A few points to share based on having worked in QA full time for the better part of a decade now:
1. Code can only ever tell you what the code Is doing - Use documentation to clearly detail what it is supposed do to, and why you want it to do that.
Teams that embrace detailed understanding of the what and why of their codebase have shown a far lower bug rate and overall long running productivity levels than teams who focus purely on 'productivity' and getting more code done faster.
One of the biggest things I've come across that seemed to reduce bugs during a project's lifetime: Record WHY you decided to do something, and WHY you make changes. Assume that you're an idiot who will forget things, because if you're a human then honestly you are. And if you don't think you are an idiot who can forget things as a programmer, then you probably really are an actual idiot who will contribute loads of bugs to projects over the years.

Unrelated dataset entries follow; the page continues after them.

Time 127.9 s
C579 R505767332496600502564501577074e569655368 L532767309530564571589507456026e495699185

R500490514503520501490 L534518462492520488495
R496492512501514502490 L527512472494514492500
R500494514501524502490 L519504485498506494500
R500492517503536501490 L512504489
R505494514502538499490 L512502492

If you think you are too busy to take five minutes out of your day to write out some detailed thoughts about the what and the why of the code you're working on, then think about the five hours, or days, you're likely to spend trying to unravel things and track down a bug because you've misunderstood something.
2. Code small, code carefully, code only what you actually need, and analyse how a section of code might fail to do what you intend.
Poke at things from different angles, do not assume they will always function the way you expect at first glance.
3. Have other people USE your software as early as possible.
- You cannot fix what you don't realize is broken. Other people will break things in fun, new, and unique ways that you never dreamed of. Embrace it, and learn to address it.